Mary Anna Whitehall was a social worker for San Bernardino County. Whitehall was involved in a dependency case in which she was directed to withhold evidence and to submit altered evidence to the court. Whitehall believed these actions could endanger children and, through her own legal counsel, filed a motion to inform the court of the suspected fraud.

Six days after the motion was filed, Whitehall was placed on paid administrative leave for a two-month period. According to the county, Whitehall was placed on leave to facilitate an investigation of her alleged violation of the county's rules against disclosing confidential information to unauthorized individuals. The county concluded that Whitehall violated the policy and acted to terminate her, but Whitehall resigned in lieu of termination.

Whitehall then sued the county, alleging it retaliated against her for her whistleblower activities. The trial court ruled in Whitehall's favor and the appellate court upheld the trial court's ruling. The Court of Appeal held that placing Whitehall on administrative leave and terminating her employment were acts of retaliation by the county. While administrative leave is not always an adverse action, the court said that it is an adverse action when it "materially affects the terms, conditions, or privileges of employment."

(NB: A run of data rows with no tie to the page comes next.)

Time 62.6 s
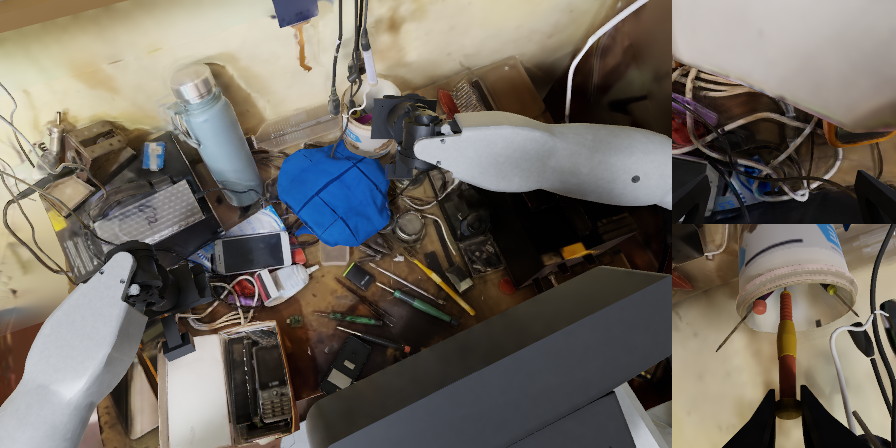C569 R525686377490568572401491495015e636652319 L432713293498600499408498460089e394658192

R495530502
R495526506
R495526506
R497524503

The court acknowledged that "[r]etaliation claims are inherently fact-specific, and the impact of an employer's action in a particular case must be evaluated in context." Citing a previous appellate decision, the court noted that a lateral transfer to a position with equal pay could be an adverse action if it was "reasonably likely to impair [an employee's] job performance" or likelihood of success. The court said that Whitehall's administrative leave was an adverse action because she was placed on leave in the context of the county's disciplinary investigation rather than as a reward or accommodation or at her request, and her leave coincided with the termination of the original social worker involved in the case. The court also noted that the county's own evidence confirmed its intention to terminate Whitehall for disclosing the county's attempt to manipulate evidence to the juvenile court.


Paid administrative leave is an important tool that allows an employer to temporarily remove an employee from the workplace in certain situations. Paid administrative leave should not be used as a punitive measure and, if used properly, will not constitute an adverse employment action. Employers must thoroughly evaluate the reasons for the administrative leave and assess the decision on a case-by-case basis.

This is especially important when paid leave is being considered for an employee who may have engaged in a protected activity (e.g., whistleblowing, union activism, filing of a grievance or claim) from which a retaliation claim could be alleged. Some questions employers should consider before using administrative leave in these cases include:

  • What articulable problems are likely to arise if the employee is not removed from the workplace?

  • Are there other ways to address the situation without placing the employee on leave?

  • Is placement on administrative leave a routine course of conduct in this situation?

  • What steps can the employer take to minimize the time spent on administrative leave?

  • Can the administrative leave be construed as a response to any protected activities conducted by the employee?

  • What benefits and/or opportunities will the employee lose out on while on leave, and can the employer mitigate the lost benefits or opportunities?

For more information on the impact of the Whitehall case or on the use of administrative leave in general, please contact the authors of this Client News Brief or an attorney at one of our eight offices located statewide. You can also visit our website, follow us on Facebook or Twitter or download our Client News Brief App.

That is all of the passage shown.